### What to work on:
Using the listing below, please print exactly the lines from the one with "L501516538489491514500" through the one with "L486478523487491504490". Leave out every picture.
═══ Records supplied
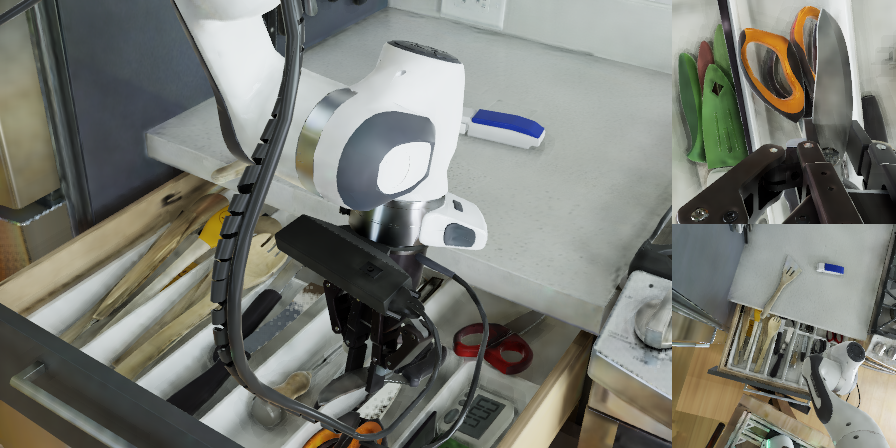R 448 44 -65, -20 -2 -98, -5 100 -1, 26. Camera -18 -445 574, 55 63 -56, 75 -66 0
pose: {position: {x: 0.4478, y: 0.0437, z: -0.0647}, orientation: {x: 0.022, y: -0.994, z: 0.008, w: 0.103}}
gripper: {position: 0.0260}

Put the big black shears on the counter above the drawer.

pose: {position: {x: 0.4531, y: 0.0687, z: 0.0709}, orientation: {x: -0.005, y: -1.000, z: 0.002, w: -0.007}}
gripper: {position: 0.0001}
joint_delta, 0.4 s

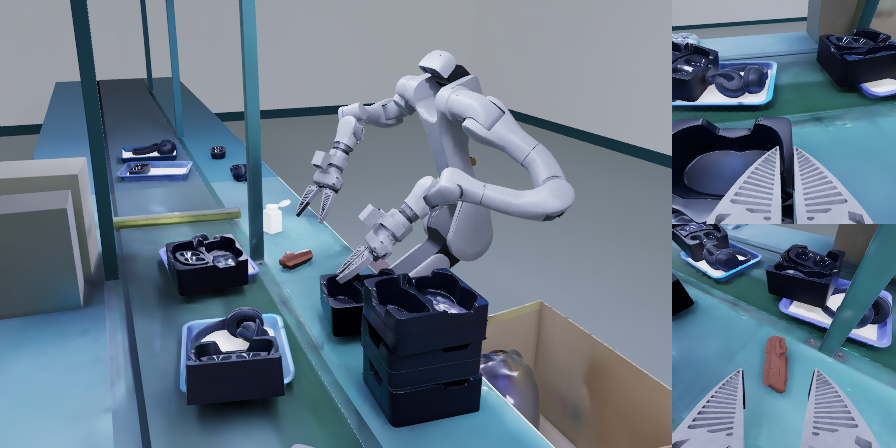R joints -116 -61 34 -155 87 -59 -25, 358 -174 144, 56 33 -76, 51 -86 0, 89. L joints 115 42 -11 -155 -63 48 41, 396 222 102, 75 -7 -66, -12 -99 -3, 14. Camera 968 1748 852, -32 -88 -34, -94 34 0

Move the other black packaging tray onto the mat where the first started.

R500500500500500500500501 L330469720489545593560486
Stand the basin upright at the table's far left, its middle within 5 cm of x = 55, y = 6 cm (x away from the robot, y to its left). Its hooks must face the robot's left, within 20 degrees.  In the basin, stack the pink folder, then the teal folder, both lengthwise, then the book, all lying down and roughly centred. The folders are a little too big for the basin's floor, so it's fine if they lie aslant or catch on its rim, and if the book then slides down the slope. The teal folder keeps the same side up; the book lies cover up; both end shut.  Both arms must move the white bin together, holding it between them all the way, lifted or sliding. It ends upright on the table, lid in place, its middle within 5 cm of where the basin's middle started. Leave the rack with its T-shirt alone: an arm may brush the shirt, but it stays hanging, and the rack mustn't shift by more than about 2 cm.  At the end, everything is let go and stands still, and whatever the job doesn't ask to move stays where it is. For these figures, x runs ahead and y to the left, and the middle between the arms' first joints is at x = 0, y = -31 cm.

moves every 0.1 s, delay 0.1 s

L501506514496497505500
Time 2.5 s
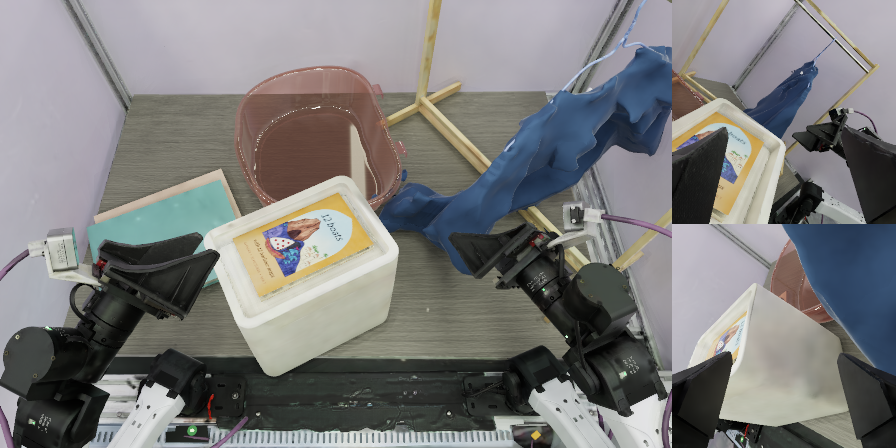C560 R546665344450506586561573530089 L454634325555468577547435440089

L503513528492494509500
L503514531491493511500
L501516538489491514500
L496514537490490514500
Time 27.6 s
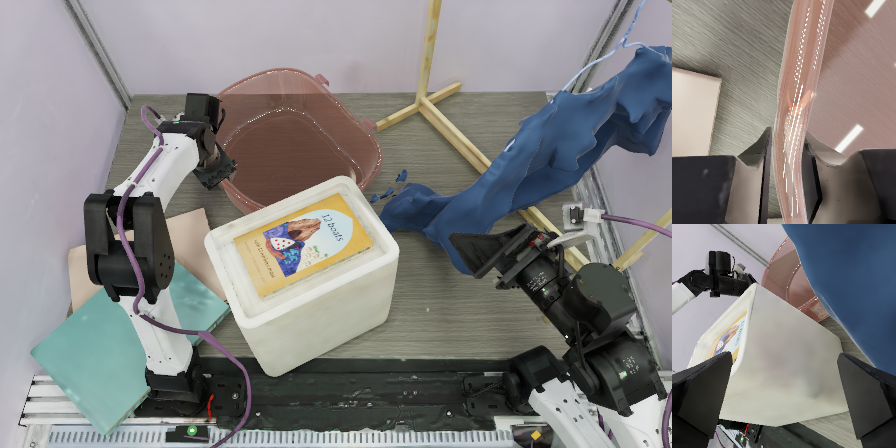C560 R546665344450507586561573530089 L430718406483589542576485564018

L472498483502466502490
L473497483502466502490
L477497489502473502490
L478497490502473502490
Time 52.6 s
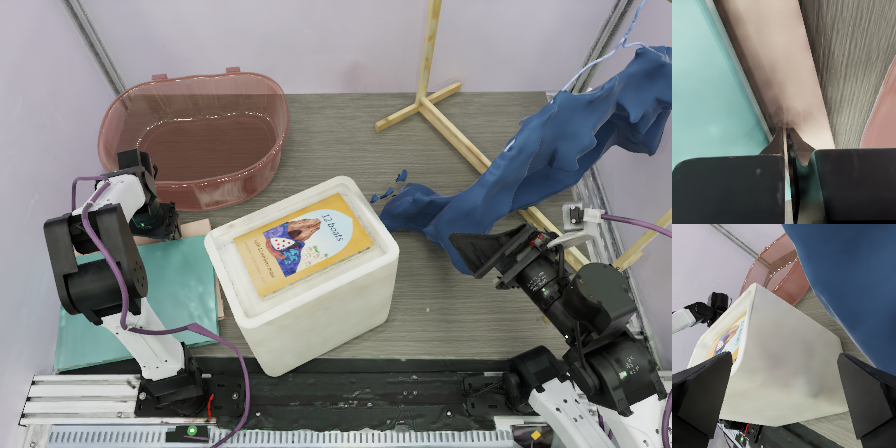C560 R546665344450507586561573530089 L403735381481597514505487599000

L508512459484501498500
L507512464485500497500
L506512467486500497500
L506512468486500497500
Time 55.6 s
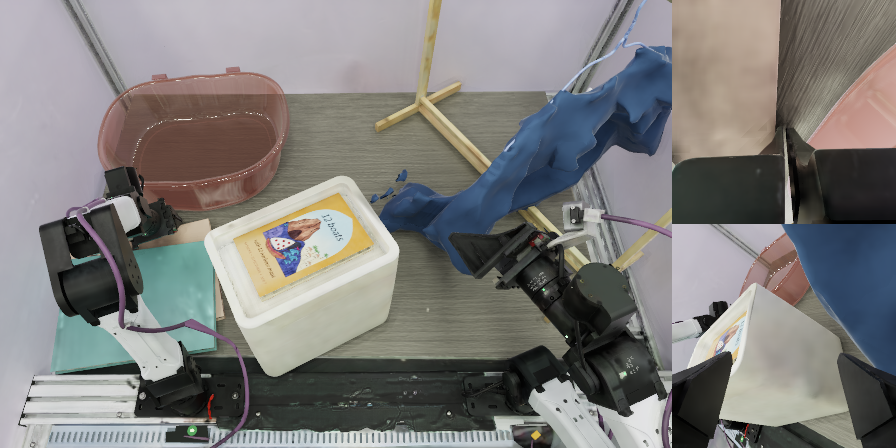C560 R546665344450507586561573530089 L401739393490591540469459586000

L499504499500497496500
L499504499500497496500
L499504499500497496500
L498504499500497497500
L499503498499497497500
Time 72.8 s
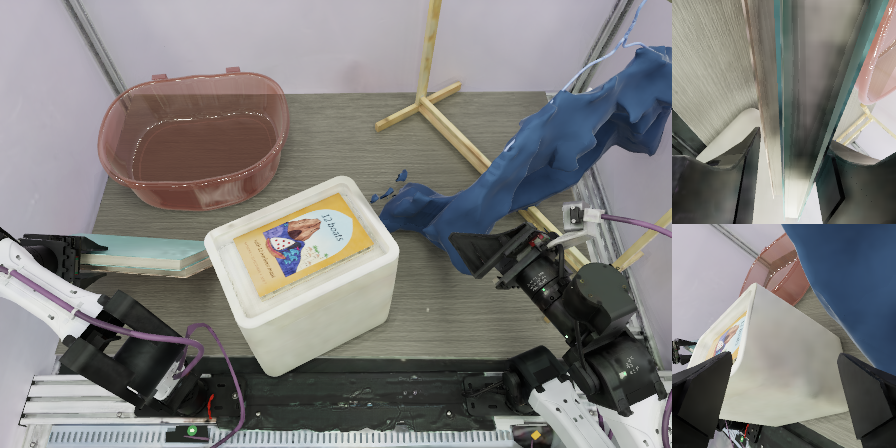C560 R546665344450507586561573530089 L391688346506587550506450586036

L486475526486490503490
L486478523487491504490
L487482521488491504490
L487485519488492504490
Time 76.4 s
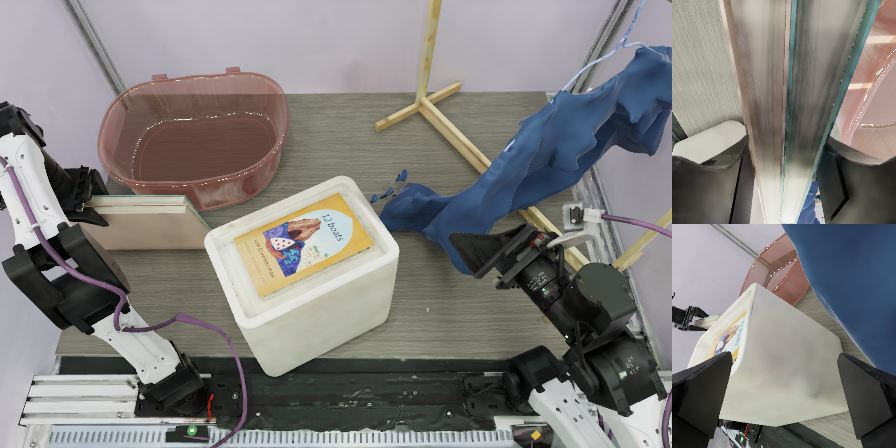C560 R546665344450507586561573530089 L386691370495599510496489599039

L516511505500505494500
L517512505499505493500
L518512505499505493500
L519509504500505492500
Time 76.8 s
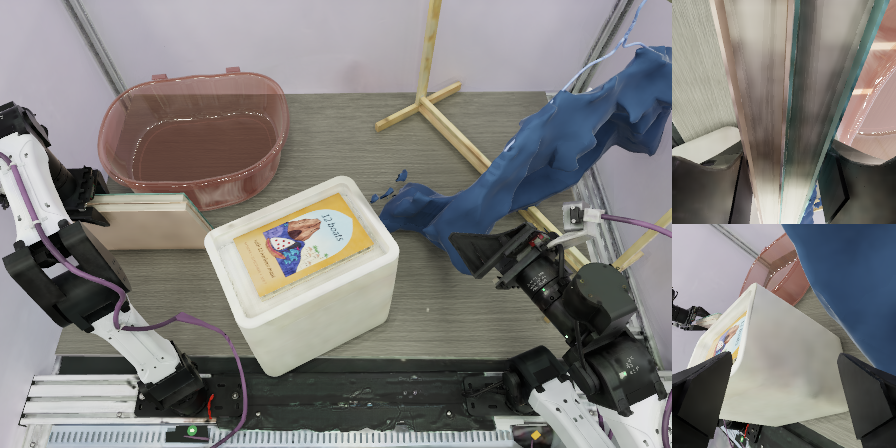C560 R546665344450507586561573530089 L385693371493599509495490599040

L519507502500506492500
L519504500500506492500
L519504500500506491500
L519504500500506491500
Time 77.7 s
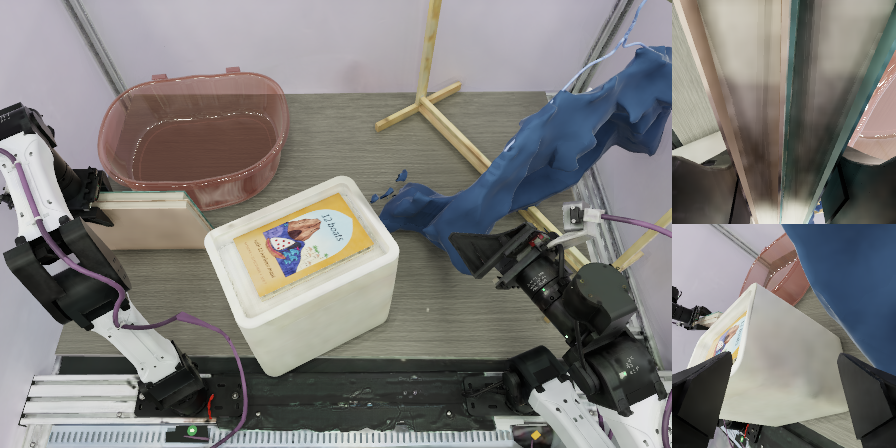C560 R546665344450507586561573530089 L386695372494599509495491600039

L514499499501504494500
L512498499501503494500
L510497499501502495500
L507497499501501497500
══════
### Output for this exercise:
L501516538489491514500
L496514537490490514500
Time 27.6 s
C560 R546665344450507586561573530089 L430718406483589542576485564018

L472498483502466502490
L473497483502466502490
L477497489502473502490
L478497490502473502490
Time 52.6 s
C560 R546665344450507586561573530089 L403735381481597514505487599000

L508512459484501498500
L507512464485500497500
L506512467486500497500
L506512468486500497500
Time 55.6 s
C560 R546665344450507586561573530089 L401739393490591540469459586000

L499504499500497496500
L499504499500497496500
L499504499500497496500
L498504499500497497500
L499503498499497497500
Time 72.8 s
C560 R546665344450507586561573530089 L391688346506587550506450586036

L486475526486490503490
L486478523487491504490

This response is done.